Q. GISの導入費用はどのくらいですか?

オープンソースのQGISは無料で利用可能です。商用ソフトウェア(ArcGISなど)は年間数十万円~数百万円のライセンス費用がかかります。クラウド型GISサービスも増えており、月額数万円から利用できるプランもあります。

Q. GISを使うには専門知識が必要ですか?

基本的な地図の表示や検索であれば、一般的なITスキルで操作可能です。空間解析や高度なデータ処理を行う場合は、GIS専門の知識やスキルが必要です。近年はノーコード・ローコードのGISツールも登場しています。

Q. GISデータはどこから入手できますか?

国土交通省の「国土数値情報」、総務省の「e-Stat」、国土地理院の「基盤地図情報」など、政府機関から多くのGISデータが無償で提供されています。民間のデータベンダーからは、より詳細なデータを購入することも可能です。

Q. BIMとGISの違いは何ですか?

BIMは個別の建物の3Dモデルと属性情報を管理するシステムで、設計・施工・維持管理に使われます。
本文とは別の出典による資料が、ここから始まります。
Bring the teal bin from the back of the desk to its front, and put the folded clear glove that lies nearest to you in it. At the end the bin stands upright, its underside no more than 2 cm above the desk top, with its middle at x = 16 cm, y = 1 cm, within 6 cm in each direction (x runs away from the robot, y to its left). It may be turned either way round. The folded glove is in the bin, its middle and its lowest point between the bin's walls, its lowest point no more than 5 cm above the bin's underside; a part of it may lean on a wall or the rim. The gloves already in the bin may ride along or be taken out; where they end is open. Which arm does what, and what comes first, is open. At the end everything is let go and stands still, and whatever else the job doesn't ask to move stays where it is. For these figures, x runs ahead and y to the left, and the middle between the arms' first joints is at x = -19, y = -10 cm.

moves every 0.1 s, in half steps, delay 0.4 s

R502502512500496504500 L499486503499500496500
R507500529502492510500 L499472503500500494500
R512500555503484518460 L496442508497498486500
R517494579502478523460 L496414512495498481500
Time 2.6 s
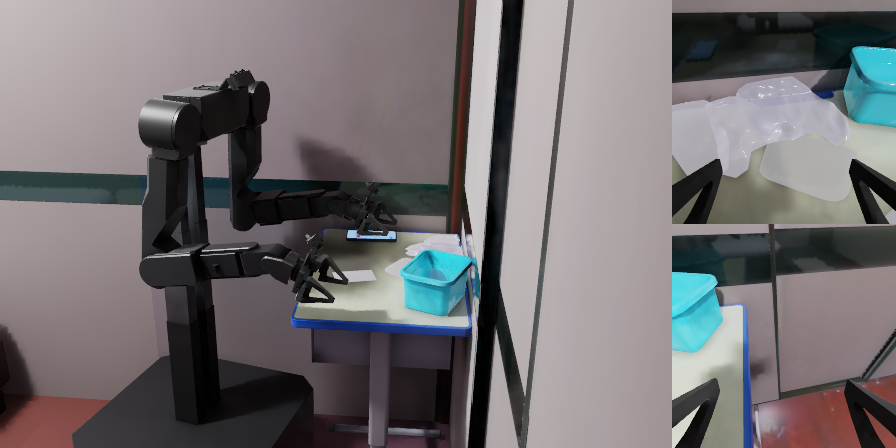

GISは都市・地域スケールの空間情報を管理するシステムです。両者を連携させることで、建物レベルの詳細情報と都市スケールの俯瞰情報を統合的に活用できます。

Q. 中小企業でもGISは導入できますか?

無料のQGISやGoogle Earthなど、コストをかけずに始められるツールがあります。まずは自社の業務で活用できる場面を特定し、小規模な導入から始めることをお勧めします。